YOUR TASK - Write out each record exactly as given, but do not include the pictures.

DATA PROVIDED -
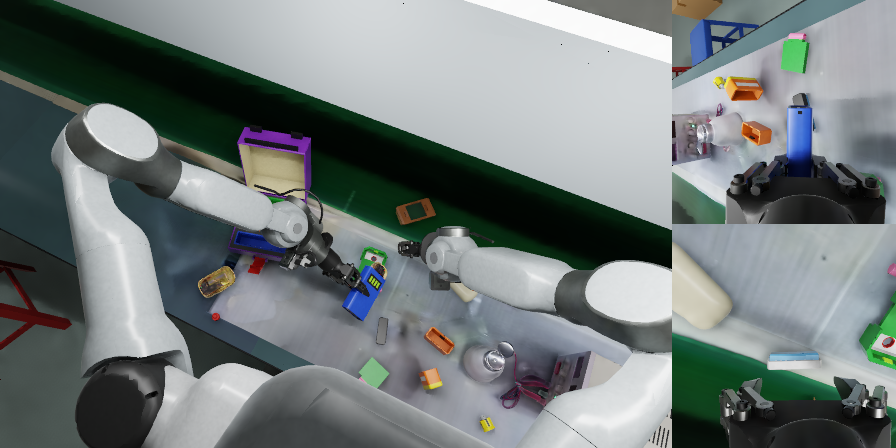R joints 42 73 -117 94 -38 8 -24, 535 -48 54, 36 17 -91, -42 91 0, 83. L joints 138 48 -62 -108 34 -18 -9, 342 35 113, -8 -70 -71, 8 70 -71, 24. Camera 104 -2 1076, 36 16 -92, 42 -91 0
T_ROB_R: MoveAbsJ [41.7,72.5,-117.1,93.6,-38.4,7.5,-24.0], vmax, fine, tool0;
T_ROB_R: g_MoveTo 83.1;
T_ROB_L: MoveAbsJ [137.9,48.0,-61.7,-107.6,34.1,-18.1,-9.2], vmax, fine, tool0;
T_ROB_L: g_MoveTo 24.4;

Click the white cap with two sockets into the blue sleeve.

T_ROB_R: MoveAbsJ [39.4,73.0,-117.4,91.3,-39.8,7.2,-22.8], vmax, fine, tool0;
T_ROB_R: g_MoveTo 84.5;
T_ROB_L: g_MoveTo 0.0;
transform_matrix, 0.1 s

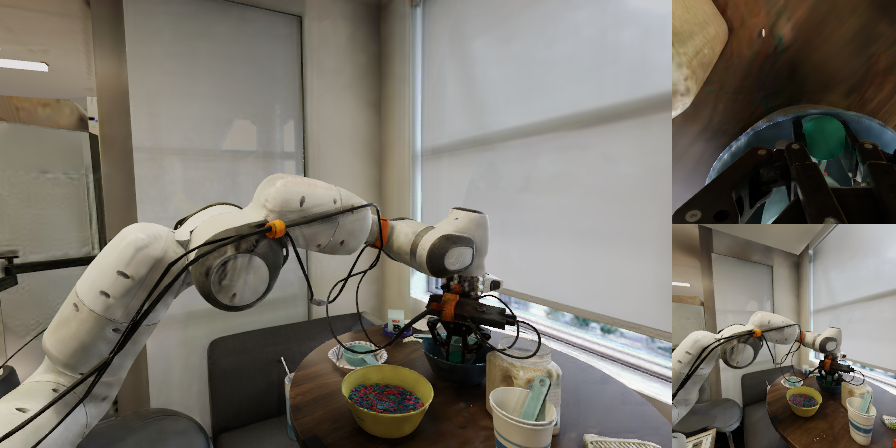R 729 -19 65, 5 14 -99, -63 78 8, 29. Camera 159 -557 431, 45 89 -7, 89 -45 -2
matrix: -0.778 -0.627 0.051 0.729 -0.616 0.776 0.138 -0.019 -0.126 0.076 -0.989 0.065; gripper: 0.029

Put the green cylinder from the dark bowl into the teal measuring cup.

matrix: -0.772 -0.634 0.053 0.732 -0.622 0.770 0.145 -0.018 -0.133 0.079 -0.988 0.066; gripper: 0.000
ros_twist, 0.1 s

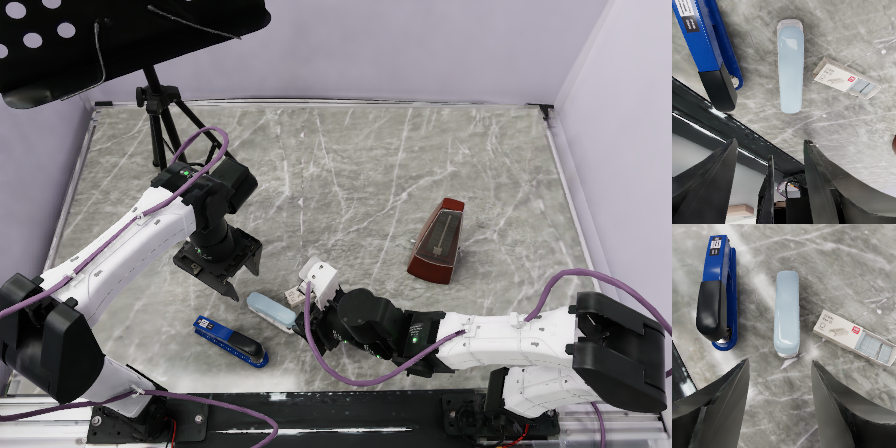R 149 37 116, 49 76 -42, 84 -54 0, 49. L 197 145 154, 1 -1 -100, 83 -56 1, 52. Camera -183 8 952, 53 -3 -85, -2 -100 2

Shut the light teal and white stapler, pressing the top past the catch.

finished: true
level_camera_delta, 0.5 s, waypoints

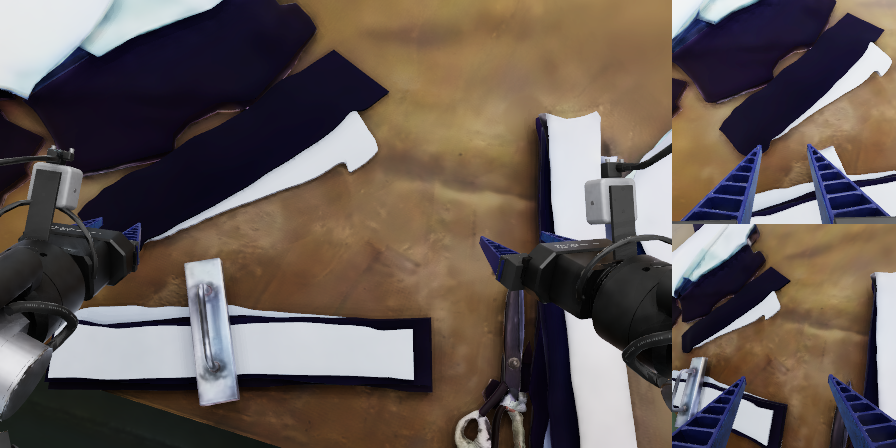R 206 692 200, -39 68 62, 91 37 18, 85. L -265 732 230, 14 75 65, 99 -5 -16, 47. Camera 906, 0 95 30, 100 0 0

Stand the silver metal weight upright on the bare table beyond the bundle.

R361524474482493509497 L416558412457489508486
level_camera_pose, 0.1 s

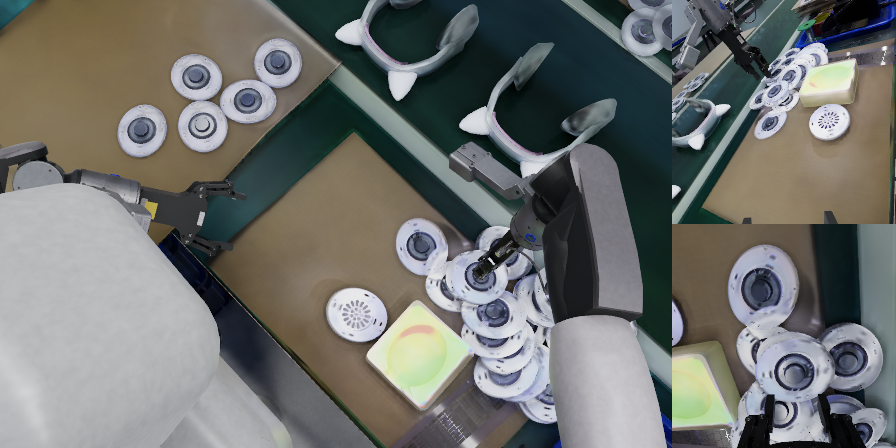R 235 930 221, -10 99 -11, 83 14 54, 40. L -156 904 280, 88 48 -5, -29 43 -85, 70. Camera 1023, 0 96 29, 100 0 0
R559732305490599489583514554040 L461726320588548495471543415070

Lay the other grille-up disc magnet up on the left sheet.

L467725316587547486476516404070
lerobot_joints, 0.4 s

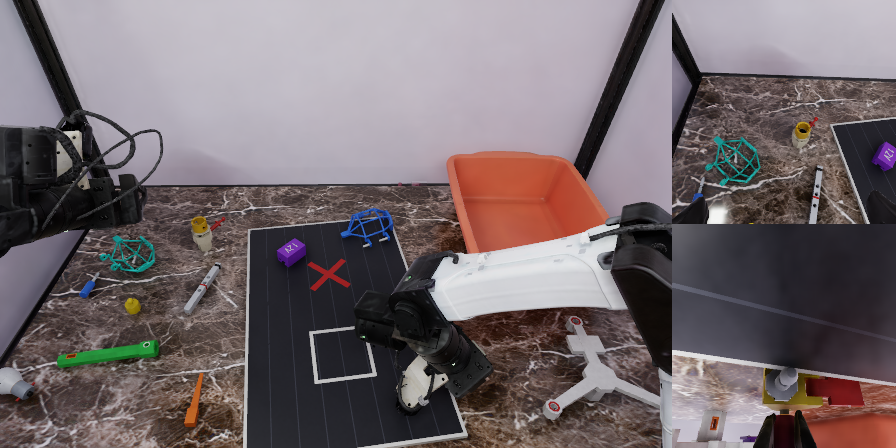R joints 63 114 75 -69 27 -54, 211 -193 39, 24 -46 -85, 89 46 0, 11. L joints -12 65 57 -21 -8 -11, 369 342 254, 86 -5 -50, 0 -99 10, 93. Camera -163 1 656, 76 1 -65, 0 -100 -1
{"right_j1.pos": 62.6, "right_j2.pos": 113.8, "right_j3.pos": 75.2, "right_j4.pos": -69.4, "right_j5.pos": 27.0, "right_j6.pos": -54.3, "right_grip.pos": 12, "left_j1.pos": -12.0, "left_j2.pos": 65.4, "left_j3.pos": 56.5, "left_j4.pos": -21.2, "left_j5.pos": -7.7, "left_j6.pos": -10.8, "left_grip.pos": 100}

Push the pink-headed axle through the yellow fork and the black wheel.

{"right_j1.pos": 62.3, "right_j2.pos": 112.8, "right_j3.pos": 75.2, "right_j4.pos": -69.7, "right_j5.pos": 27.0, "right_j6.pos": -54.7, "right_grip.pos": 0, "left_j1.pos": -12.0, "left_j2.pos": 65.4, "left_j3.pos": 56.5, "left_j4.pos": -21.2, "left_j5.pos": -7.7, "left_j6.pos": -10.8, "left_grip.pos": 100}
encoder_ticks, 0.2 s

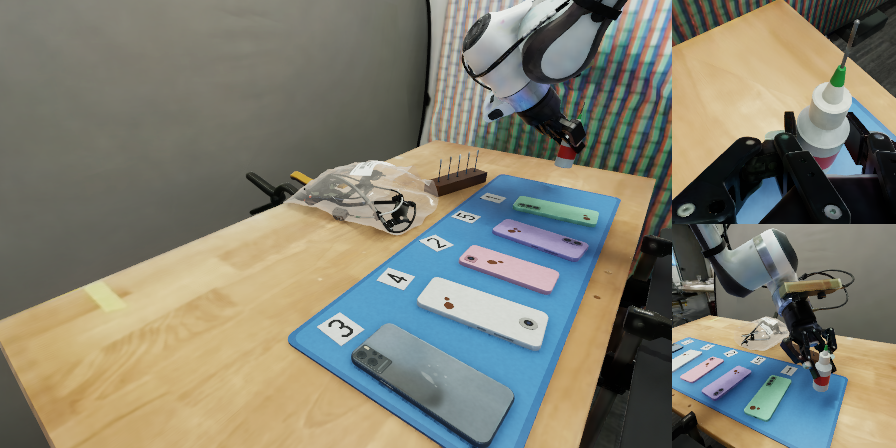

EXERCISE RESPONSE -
R joints 42 73 -117 94 -38 8 -24, 535 -48 54, 36 17 -91, -42 91 0, 83. L joints 138 48 -62 -108 34 -18 -9, 342 35 113, -8 -70 -71, 8 70 -71, 24. Camera 104 -2 1076, 36 16 -92, 42 -91 0
T_ROB_R: MoveAbsJ [41.7,72.5,-117.1,93.6,-38.4,7.5,-24.0], vmax, fine, tool0;
T_ROB_R: g_MoveTo 83.1;
T_ROB_L: MoveAbsJ [137.9,48.0,-61.7,-107.6,34.1,-18.1,-9.2], vmax, fine, tool0;
T_ROB_L: g_MoveTo 24.4;

Click the white cap with two sockets into the blue sleeve.

T_ROB_R: MoveAbsJ [39.4,73.0,-117.4,91.3,-39.8,7.2,-22.8], vmax, fine, tool0;
T_ROB_R: g_MoveTo 84.5;
T_ROB_L: g_MoveTo 0.0;
transform_matrix, 0.1 s

R 729 -19 65, 5 14 -99, -63 78 8, 29. Camera 159 -557 431, 45 89 -7, 89 -45 -2
matrix: -0.778 -0.627 0.051 0.729 -0.616 0.776 0.138 -0.019 -0.126 0.076 -0.989 0.065; gripper: 0.029

Put the green cylinder from the dark bowl into the teal measuring cup.

matrix: -0.772 -0.634 0.053 0.732 -0.622 0.770 0.145 -0.018 -0.133 0.079 -0.988 0.066; gripper: 0.000
ros_twist, 0.1 s

R 149 37 116, 49 76 -42, 84 -54 0, 49. L 197 145 154, 1 -1 -100, 83 -56 1, 52. Camera -183 8 952, 53 -3 -85, -2 -100 2

Shut the light teal and white stapler, pressing the top past the catch.

finished: true
level_camera_delta, 0.5 s, waypoints

R 206 692 200, -39 68 62, 91 37 18, 85. L -265 732 230, 14 75 65, 99 -5 -16, 47. Camera 906, 0 95 30, 100 0 0

Stand the silver metal weight upright on the bare table beyond the bundle.

R361524474482493509497 L416558412457489508486
level_camera_pose, 0.1 s

R 235 930 221, -10 99 -11, 83 14 54, 40. L -156 904 280, 88 48 -5, -29 43 -85, 70. Camera 1023, 0 96 29, 100 0 0
R559732305490599489583514554040 L461726320588548495471543415070

Lay the other grille-up disc magnet up on the left sheet.

L467725316587547486476516404070
lerobot_joints, 0.4 s

R joints 63 114 75 -69 27 -54, 211 -193 39, 24 -46 -85, 89 46 0, 11. L joints -12 65 57 -21 -8 -11, 369 342 254, 86 -5 -50, 0 -99 10, 93. Camera -163 1 656, 76 1 -65, 0 -100 -1
{"right_j1.pos": 62.6, "right_j2.pos": 113.8, "right_j3.pos": 75.2, "right_j4.pos": -69.4, "right_j5.pos": 27.0, "right_j6.pos": -54.3, "right_grip.pos": 12, "left_j1.pos": -12.0, "left_j2.pos": 65.4, "left_j3.pos": 56.5, "left_j4.pos": -21.2, "left_j5.pos": -7.7, "left_j6.pos": -10.8, "left_grip.pos": 100}

Push the pink-headed axle through the yellow fork and the black wheel.

{"right_j1.pos": 62.3, "right_j2.pos": 112.8, "right_j3.pos": 75.2, "right_j4.pos": -69.7, "right_j5.pos": 27.0, "right_j6.pos": -54.7, "right_grip.pos": 0, "left_j1.pos": -12.0, "left_j2.pos": 65.4, "left_j3.pos": 56.5, "left_j4.pos": -21.2, "left_j5.pos": -7.7, "left_j6.pos": -10.8, "left_grip.pos": 100}
encoder_ticks, 0.2 s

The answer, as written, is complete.